Complete step by step solution:
Trigonometric function defines the function of the angle between the two sides. It gives us the relation between the angles sides of the right-angle triangle and angles. These trigonometric functions also have different trigonometric identities which help in simplifying equations.
Given is the equation we need to prove
$\dfrac{{{{\sin }^2}x}}{{1 - \cos x}} = 1 + \cos x$
So, on solving the left-hand side
\[\dfrac{{{{\sin }^2}x}}{{1 - \cos x}}\]
So now by applying the trigonometric identity which is given below,
\[{\sin ^2}x + {\cos ^2}x = 1\]
Therefore, by shifting the term of cosine function on the other side.
\[{\sin ^2}x = 1 - {\cos ^2}x\]
\[\dfrac{{1 - {{\cos }^2}x}}{{1 - \cos x}}\]
Now by applying the formula of difference of two terms in the numerator we write in the below given form:
\[{a^2} - {b^2} = \left( {a + b} \right)\left( {a - b} \right)\]
Now by applying the above formula we get,
\[\dfrac{{\left( {1 + \cos x} \right)\left( {1 - \cos x} \right)}}{{1 - \cos x}}\]
By cancelling out common terms in the numerator and denominator we get,
\[\left( {1 + \cos x} \right)\]
Therefore, the above term we get is equal to the terms on the right-hand side in the above given question. Hence the above equation is proved.

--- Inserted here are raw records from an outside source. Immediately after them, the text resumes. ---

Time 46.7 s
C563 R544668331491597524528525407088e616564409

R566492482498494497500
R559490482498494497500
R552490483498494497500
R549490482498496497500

Note: An important thing to note is that the trigonometric identity is actually a Pythagorean identity. Pythagora's trigonometric identity is also called with another name as the Pythagorean identity.It is an identity expressing the Pythagorean theorem in terms of trigonometric functions. It explains the basic relation between sine and cosine function.